Attenuation (or Loss) of optical signal in optical Fibre:

The difference in the power of the input optical signals and output optical output signals in optical fibre is known as attenuation in the optical fibre. It is measured in decibels per kilometer $(\frac{dB}{Km})$ and caused by the absorption and scattering of the optical signal in optical fibre.

The optical signal strength is reduced when the signal travels in optical fibre over a long distance. The expression for the attenuation of optical signal in optical fibre:

$\alpha = - \frac{10}{x(Km)} log \left[ \frac{P_{x}}{P_{\circ}} \right]$

Where
$P_{x} \rightarrow $ Power of optical signal at a position $x$ from origin
$P_{\circ} \rightarrow $ Power of optical signal at origin

The Losses in optical fibre are wavelength-dependent and the attenuation factor depends on the fibre material and manufacturing tolerance.

Types of Attenuation or Loss

A.) Absorption Attenuation or Loss
B.) Scattering Attenuation or Loss
C.) Bending Attenuation or Loss

A.) Absorption Attenuation or Loss:

The absorption of optical signals in optical fibre depends on the amount of the material in optical fibre. There are two types of absorption on optical fibre:

1.) Intrinsic Material Absorption
2.) Extrinsic Material Absorption

1.) Intrinsic Material Absorption: It is a fundamental minimum loss due to absorption when the optical signal passes through the optical fibre. This absorption occurs due to material in optical fibre with no impurities.

2.) Extrinsic Material Absorption: It is a loss due to absorption when the optical signal passes through the optical fibre. This absorption occurs due to a material having impurities ( such as $Fe^{+2}, Cu^{+2}, Cr^{+3}, and \: OH^{-}$ ion from water dissolved in glass) in the optical fibre material.

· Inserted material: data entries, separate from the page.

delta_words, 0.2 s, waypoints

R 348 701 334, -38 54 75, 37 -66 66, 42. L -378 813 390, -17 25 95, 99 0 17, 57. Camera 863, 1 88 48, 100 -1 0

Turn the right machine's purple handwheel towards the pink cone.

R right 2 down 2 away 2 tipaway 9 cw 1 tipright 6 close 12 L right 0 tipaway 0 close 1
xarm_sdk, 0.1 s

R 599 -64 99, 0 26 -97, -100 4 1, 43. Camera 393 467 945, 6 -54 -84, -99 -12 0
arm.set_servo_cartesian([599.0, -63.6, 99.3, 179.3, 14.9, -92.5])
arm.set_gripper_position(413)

B.) Scattering Attenuation or Loss:

When the optical signal interacts with a particle then the energy of the optical signal is reduced and it goes in another direction. In scattering, the optical signal is not absorbed but it goes to any other direction which also causes the loss of the optical signal. Scattering is the loss of optical signal due to imperfections in the optical fibre i.e. the basic structure of the optical fibre. There are two types of scattering that occur in the optical fibre i.e.

1.) Linear Scattering:
2.) Nonlinear Scattering

1.) Linear Scattering: The amount of power of the optical signal transferred from an optical wave is proportional to power. There is no change in the frequency of the optical signal.

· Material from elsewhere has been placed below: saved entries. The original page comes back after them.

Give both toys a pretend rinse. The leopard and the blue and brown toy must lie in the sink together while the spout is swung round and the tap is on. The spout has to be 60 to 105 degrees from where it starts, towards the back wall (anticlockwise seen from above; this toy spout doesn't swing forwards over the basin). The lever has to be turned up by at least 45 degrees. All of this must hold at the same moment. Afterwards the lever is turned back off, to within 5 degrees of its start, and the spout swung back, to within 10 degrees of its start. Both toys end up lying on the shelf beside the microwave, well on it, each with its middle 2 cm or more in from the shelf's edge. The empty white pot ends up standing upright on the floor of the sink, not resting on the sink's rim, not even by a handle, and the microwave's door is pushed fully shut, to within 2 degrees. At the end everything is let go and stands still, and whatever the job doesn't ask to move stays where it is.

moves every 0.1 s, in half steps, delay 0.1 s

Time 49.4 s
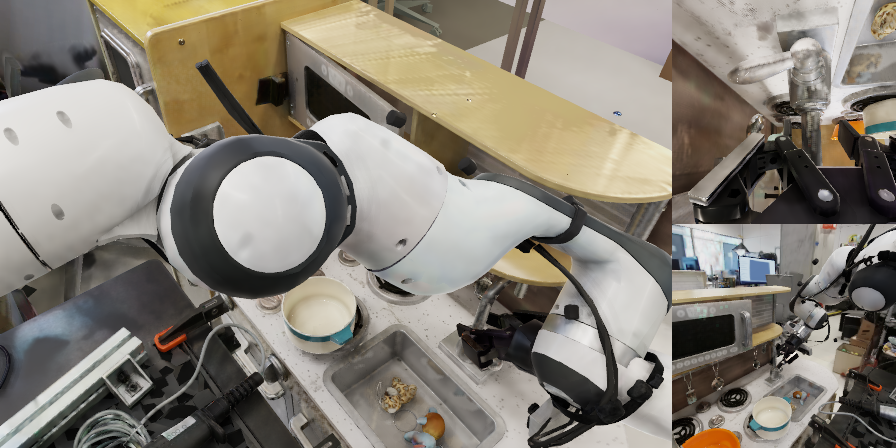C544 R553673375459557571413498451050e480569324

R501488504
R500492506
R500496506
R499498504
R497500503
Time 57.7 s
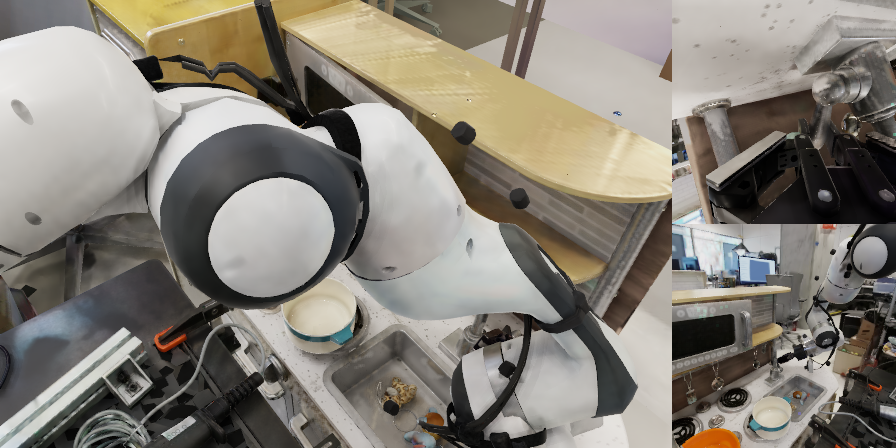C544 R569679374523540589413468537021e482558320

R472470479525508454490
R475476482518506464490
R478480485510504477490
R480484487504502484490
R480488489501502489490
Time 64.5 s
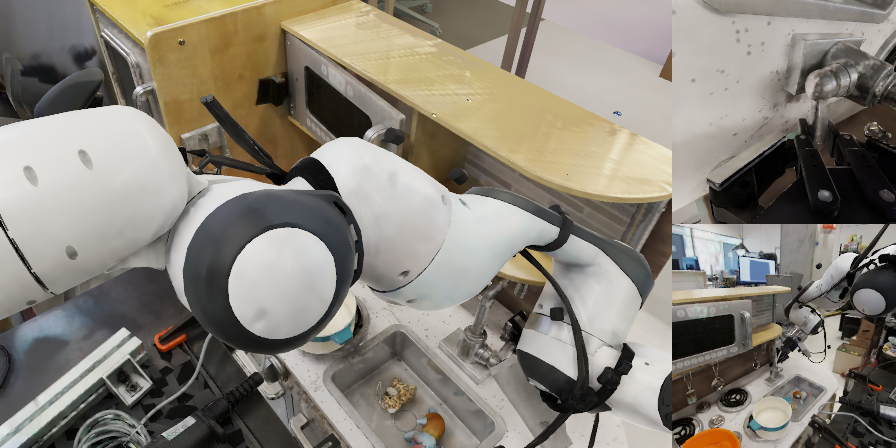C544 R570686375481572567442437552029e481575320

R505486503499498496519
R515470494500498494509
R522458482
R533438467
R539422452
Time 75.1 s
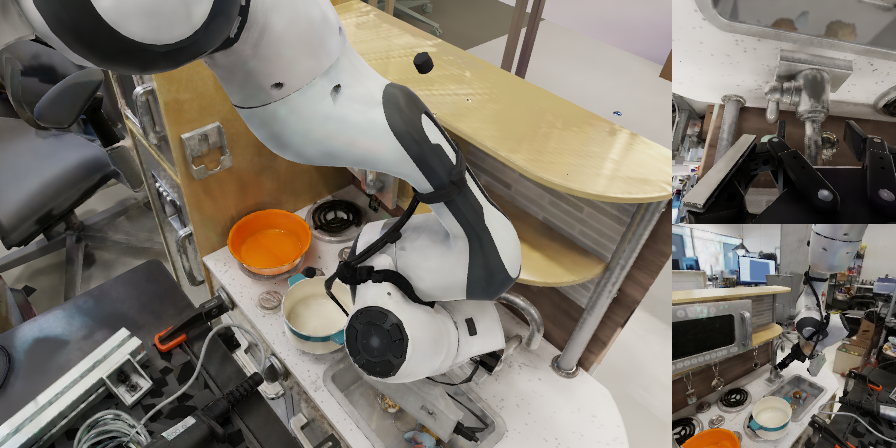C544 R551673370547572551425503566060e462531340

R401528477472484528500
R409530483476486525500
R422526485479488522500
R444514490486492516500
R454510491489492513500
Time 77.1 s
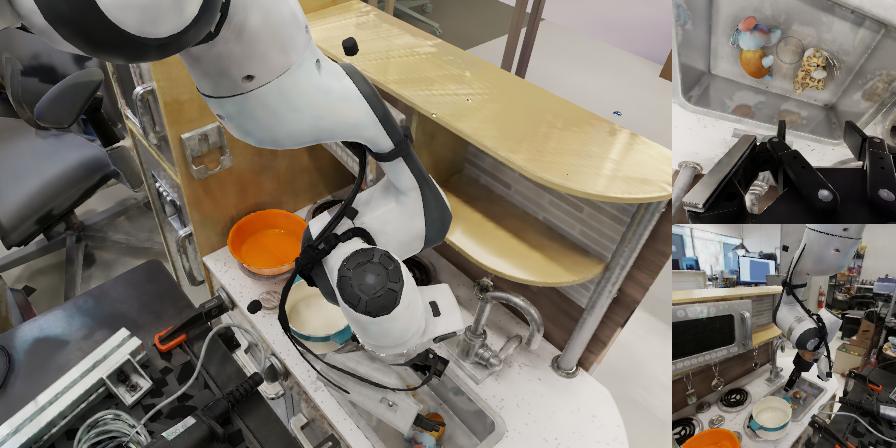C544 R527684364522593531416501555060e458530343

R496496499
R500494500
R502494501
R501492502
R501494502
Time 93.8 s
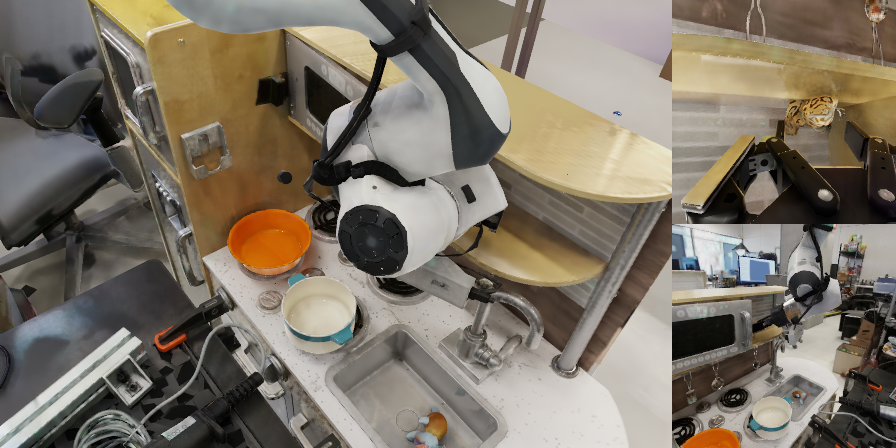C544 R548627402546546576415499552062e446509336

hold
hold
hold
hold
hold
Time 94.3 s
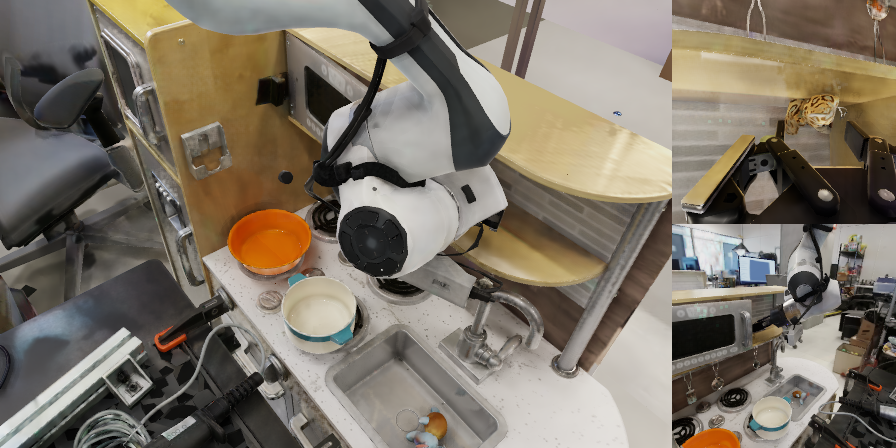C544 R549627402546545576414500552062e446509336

Types of Linear Scattering

i.) Rayleigh scattering in optical fibre
ii.) Mie scattering in optical fibre

i.) Rayleigh scattering in optical fibre: When the optical signal interacts with the lattice of the core it causes the scattering because the size of the lattice is smaller than the wavelength of the incident optical signal. This interaction is also known as elastic scattering.

In optical fibres, This scattering controls the intrinsic loss mechanism in the low-absorption between absorption tails of the ultraviolet and infrared. This is caused by random heterogeneity in the material of the core lattice that leads to changes in the refractive index. These changes cause attenuation in the optical signal by scattering in optical fibre.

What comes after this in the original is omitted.